The Bank of Japan Governor Kazuo Ueda stated that underlying inflation in Japan is gradually rising towards 2%. Despite the impact of US tariffs, Japan’s economy is showing resilience.
There has been no material impact observed on capital expenditure, wages, and employment trends. Therefore, Governor Ueda indicated there is no need to adjust the July outlook report figures.
Assessing Tariff Impact
However, uncertainty persists regarding the effects of US trade policies on foreign exchange rates. The Bank of Japan will thoroughly assess the impact of tariffs on the economy, including businesses’ responses.
We see Governor Ueda’s comments as a signal to expect more of the same, which means the Bank of Japan will continue its slow pace towards policy normalization. The latest core-core inflation data for August 2025, which came in at 1.9%, supports his view that the 2% target is within reach but not yet sustainably achieved. This steadiness suggests that front-end JGB futures volatility may decline in the immediate term.

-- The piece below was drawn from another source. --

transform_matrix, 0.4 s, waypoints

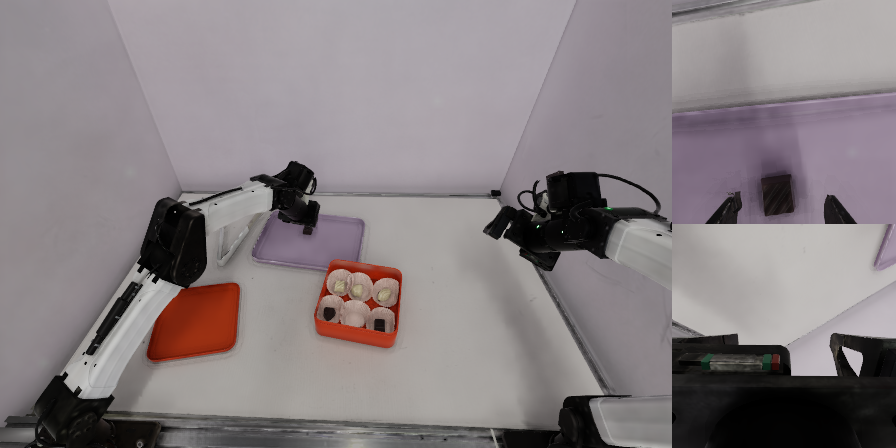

This reinforces our view that another rate hike is more likely a late fourth-quarter event rather than an October surprise. After the small hike to 0.25% earlier in 2025, overnight index swaps are not yet fully pricing in another move, presenting an opportunity for traders to position for a December hike. The solid results from the 2025 spring wage talks, which secured an average 4.5% rise, give the BOJ the cover it needs to eventually act.
Currency Market Implications
For currency traders, Ueda’s specific mention of uncertainty around forex is key, especially with USD/JPY hovering near 158. His cautious tone suggests the BOJ will not hike rates aggressively just to defend the currency, leaving the yen vulnerable to further weakness. This keeps the threat of direct market intervention on the table, similar to what we saw back in September and October of 2022.
Given this, buying near-term, out-of-the-money call options on USD/JPY could be a cost-effective way to position for a continued grind higher. The main risk remains sharp, sudden intervention from the Ministry of Finance rather than a policy shift from the BOJ itself. We believe Ueda’s focus on tariffs is more about managing future risks than signaling an imminent policy change.
The resilience of the Japanese economy, which recent Tankan surveys have confirmed, means the BOJ will remain focused on domestic inflation data. This makes the next set of Tokyo CPI figures a critical data point to watch for any sign of accelerating price pressures. Until we see a clear and sustained break above 2%, the BOJ is likely to remain patient.